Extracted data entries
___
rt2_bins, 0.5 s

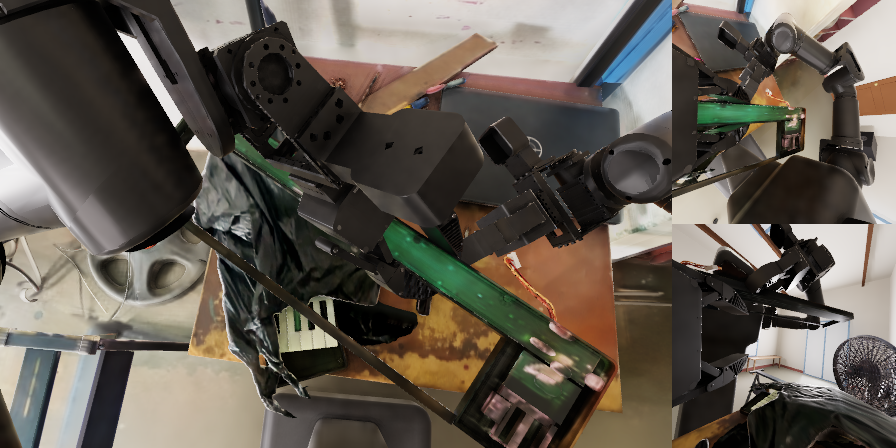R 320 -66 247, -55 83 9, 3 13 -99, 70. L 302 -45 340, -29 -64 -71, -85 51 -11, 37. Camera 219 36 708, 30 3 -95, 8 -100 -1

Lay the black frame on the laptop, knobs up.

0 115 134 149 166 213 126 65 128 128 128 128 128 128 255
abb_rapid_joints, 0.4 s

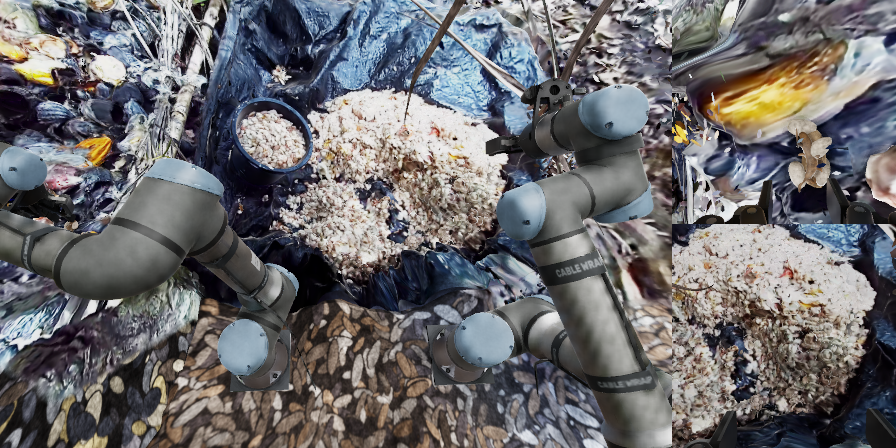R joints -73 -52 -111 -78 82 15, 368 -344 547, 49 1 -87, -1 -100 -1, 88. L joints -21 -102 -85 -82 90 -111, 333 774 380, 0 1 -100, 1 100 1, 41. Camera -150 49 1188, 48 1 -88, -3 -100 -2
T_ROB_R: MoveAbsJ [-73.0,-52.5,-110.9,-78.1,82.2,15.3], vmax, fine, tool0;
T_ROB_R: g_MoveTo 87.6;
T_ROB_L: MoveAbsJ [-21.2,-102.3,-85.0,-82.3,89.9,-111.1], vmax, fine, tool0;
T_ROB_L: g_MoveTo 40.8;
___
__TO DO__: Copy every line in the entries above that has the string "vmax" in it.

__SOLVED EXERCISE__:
T_ROB_R: MoveAbsJ [-73.0,-52.5,-110.9,-78.1,82.2,15.3], vmax, fine, tool0;
T_ROB_L: MoveAbsJ [-21.2,-102.3,-85.0,-82.3,89.9,-111.1], vmax, fine, tool0;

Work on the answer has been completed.